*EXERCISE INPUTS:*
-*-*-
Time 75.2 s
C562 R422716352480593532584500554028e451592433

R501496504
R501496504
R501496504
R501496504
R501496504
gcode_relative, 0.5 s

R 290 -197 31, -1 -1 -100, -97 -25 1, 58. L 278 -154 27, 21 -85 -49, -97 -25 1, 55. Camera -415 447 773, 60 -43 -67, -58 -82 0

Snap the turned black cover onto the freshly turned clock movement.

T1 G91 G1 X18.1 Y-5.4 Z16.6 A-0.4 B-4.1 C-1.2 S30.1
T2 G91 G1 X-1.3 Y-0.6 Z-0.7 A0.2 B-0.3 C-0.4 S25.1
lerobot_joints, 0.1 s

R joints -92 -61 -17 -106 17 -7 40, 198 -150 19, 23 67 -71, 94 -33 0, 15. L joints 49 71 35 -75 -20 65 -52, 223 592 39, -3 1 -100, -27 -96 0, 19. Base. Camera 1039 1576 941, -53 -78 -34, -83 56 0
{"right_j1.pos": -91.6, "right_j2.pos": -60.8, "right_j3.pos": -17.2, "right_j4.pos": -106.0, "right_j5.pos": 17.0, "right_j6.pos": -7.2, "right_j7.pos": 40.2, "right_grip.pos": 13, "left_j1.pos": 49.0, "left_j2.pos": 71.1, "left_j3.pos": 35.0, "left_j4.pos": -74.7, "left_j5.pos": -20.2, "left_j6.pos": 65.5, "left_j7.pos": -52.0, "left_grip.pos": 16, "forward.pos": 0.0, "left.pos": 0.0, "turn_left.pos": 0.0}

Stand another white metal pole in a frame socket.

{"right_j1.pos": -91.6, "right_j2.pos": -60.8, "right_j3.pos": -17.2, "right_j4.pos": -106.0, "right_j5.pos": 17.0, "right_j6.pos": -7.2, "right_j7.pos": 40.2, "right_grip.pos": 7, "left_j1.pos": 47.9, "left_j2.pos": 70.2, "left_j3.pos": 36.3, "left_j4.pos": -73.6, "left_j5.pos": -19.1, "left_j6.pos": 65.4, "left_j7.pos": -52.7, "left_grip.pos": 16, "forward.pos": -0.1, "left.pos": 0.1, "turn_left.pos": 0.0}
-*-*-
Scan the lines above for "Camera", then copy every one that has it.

R 290 -197 31, -1 -1 -100, -97 -25 1, 58. L 278 -154 27, 21 -85 -49, -97 -25 1, 55. Camera -415 447 773, 60 -43 -67, -58 -82 0
R joints -92 -61 -17 -106 17 -7 40, 198 -150 19, 23 67 -71, 94 -33 0, 15. L joints 49 71 35 -75 -20 65 -52, 223 592 39, -3 1 -100, -27 -96 0, 19. Base. Camera 1039 1576 941, -53 -78 -34, -83 56 0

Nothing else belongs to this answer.